A list has been started of underprivileged emerging blogs! It's like a chain-post. To participate, copy this list into a new post on your own blog, and add the names you have to the bottom of the list, and encourage others to do the same. They should be people with under 150 links so we can truly mess with the Technorati rankings. When you’ve done that, leave a comment at Brother Maynard’s blog so he can keep track of who ends up participating. HT David.

Emerging in Ludlow (David Bole)
Melissa Hatfield

Heh, this turned out to be a somewhat complex post for me because I hadn't really considered myself "emerging" before—more like hovering on the outside of the conversation and listening. But this post was one of those "take-stock" moments that made me realize I have entered into that conversation, even if it is in my small corner of the world and blogdom.

What is emerging? The best summaries I’ve found are both written by New Testament scholar and professor Scot McKnight: What is the Emerging Church? and Five Streams of the Emerging Church. Because there is a lot of misunderstanding out there about the movement, I strongly encourage you to skim through at least one of these articles before you reach a conclusion on emerging matters; McKnight (who goes to Willow Creek, hangs with folks like John Ortberg and, imho, is a trusted voice in evangelical circles) does a wonderful job of both explaining and critiquing the movement.

Basically, the term “emerging” is used to describe a very wide conversation taking place. It is not a particular theology, church, doctrine, practice or way of doing church but (using McKnight’s words) “a loose association of those who want to explore conversation about the Christian faith and the Christian mission and the Christian praxis in this world of ours, and they want to explore that conversation with freedom and impunity when it comes to doctrine.”

The conversation (again, not a theology, church, sect or group) is huge, including an incredibly wide range of people (from scholars and theologians to “people in the pew” like me), ranges over a vast subject arena and can be somewhat unsettling (particularly because of the part that has to do with examining doctrine).
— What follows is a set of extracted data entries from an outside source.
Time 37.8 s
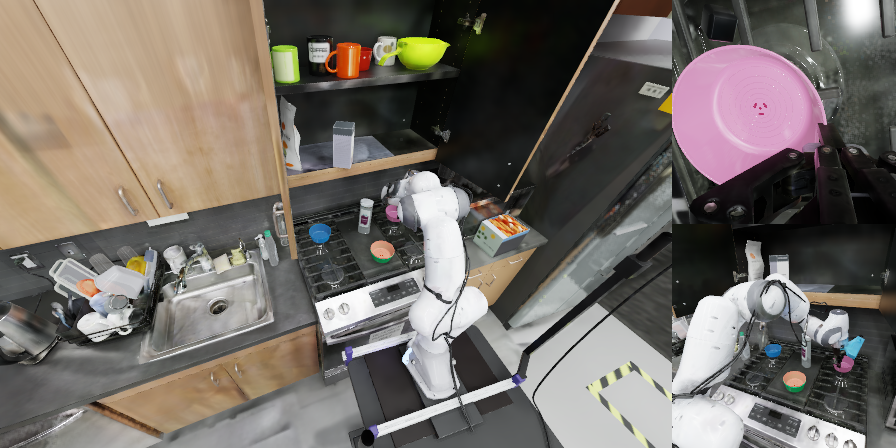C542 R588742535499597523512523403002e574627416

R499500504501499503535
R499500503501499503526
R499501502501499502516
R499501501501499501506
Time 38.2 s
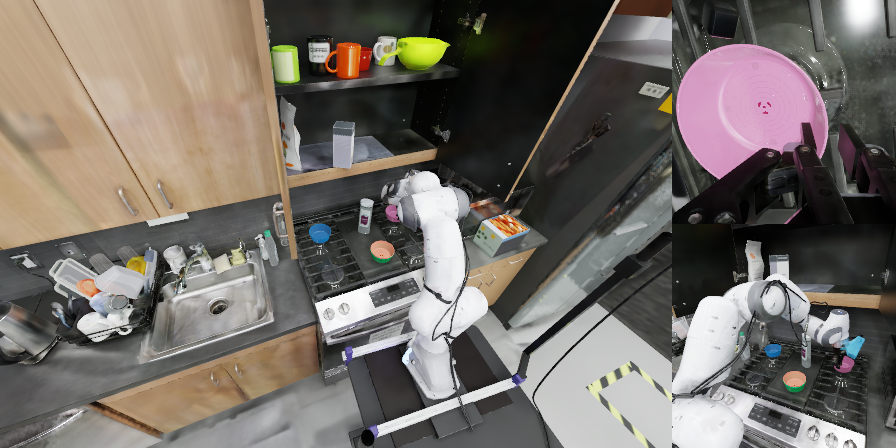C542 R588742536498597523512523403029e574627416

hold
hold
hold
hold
However, I firmly support an informed examination of our faith. An unexamined faith can be a dangerous one. We must know and own why we believe what we believe. Jesus’ Way withstands scrutiny—and by sifting today’s doctrine and practice through biblical and early church lenses, we can find where we may be getting it wrong here and now.

As for me, some of the emerging conversation doesn’t interest me. Some of it, in my opinion, is definately going in the wrong direction. Some of it, however, is hitting the nail on the head, and that’s the part that attracts me: the admission by lots of people—from evangelical leaders, church growth wizards and church planters to Christian thinkers and theologians to people like me—that the way we do church now is not producing changed lives or working with God in Kingdom-coming. The church is broken—and that’s where I’ve entered the conversation.

Among the larger voices in the conversation, I appreciate emerging thinker types like Andrew Jones and Scot McKnight (whom I really respect for his deep scholarship and orthodoxy yet incredible ability to communicate it all so simply). I’m particularly drawn to discipleship and Kingdom-praxis folks (what does this Kingdom-life look like and how do we live it) like Dallas Willard, Richard Foster, Wayne Jacobsen and Jim Henderson. Which, I guess, makes me more praxis-oriented when it comes to the emerging conversation.

Anyway, thanks to David for making me examine my own part in this conversation. Blessings.